CdcAddFileIndex¶
CdcAddFileIndex is a TahoeBatchFileIndex with the following:
| Property | Value |
|---|---|
| Action Type | cdcRead |
| addFiles | The AddFiles of the given CDCDataSpecs |
CdcAddFileIndex is used by CDCReaderImpl to scanIndex.
Creating Instance¶
CdcAddFileIndex takes the following to be created:
-
SparkSession - AddFiles by Version (
Seq[CDCDataSpec[AddFile]]) - DeltaLog
-
Path - SnapshotDescriptor
- Row Index Filters
CdcAddFileIndex is created when:
CDCReaderImplis requested for the DataFrame with deleted and added rows and to processDeletionVectorActions
Row Index Filters¶
SupportsRowIndexFilters
rowIndexFilters: Option[Map[String, RowIndexFilterType]] = None
rowIndexFilters is part of the SupportsRowIndexFilters abstraction.

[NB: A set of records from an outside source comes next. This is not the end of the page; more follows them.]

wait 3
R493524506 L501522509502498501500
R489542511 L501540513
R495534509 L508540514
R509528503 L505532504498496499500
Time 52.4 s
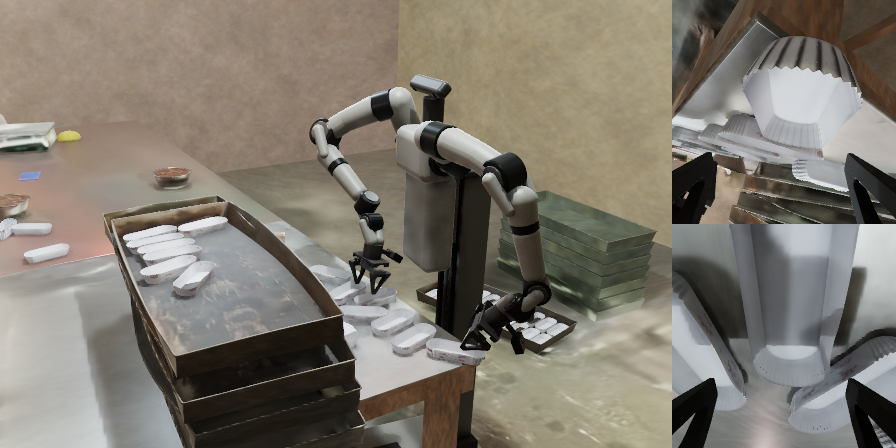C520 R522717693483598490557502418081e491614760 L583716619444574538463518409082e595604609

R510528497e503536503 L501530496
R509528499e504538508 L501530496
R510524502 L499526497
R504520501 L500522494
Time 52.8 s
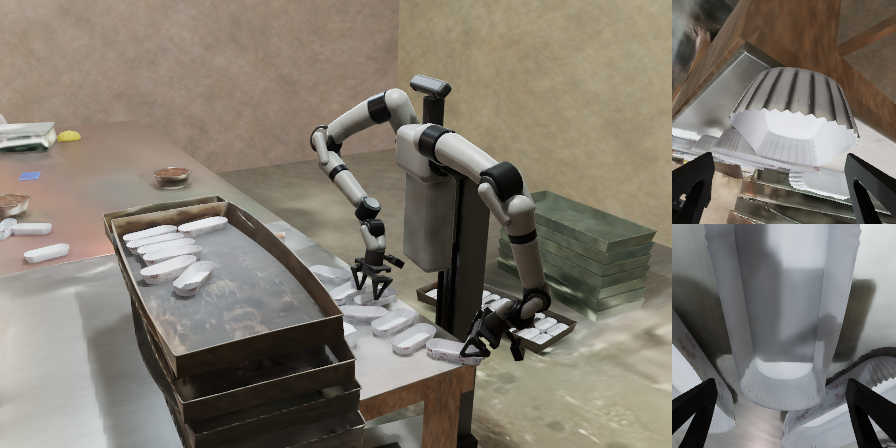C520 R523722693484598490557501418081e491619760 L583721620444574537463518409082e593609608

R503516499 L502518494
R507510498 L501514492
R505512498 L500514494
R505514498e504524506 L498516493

CdcAddFileIndex is given Row Index Filters when created.
Input Files¶
inputFiles...FIXME
Matching Files¶
TahoeFileIndex
matchingFiles(
partitionFilters: Seq[Expression],
dataFilters: Seq[Expression]): Seq[AddFile]
matchingFiles is part of the TahoeFileIndex abstraction.
matchingFiles...FIXME
Partitions¶
FileIndex
partitionSchema: StructType
partitionSchema is part of the FileIndex (Spark SQL) abstraction.
partitionSchema cdcReadSchema for the partitions of (the Metadata of) the given SnapshotDescriptor.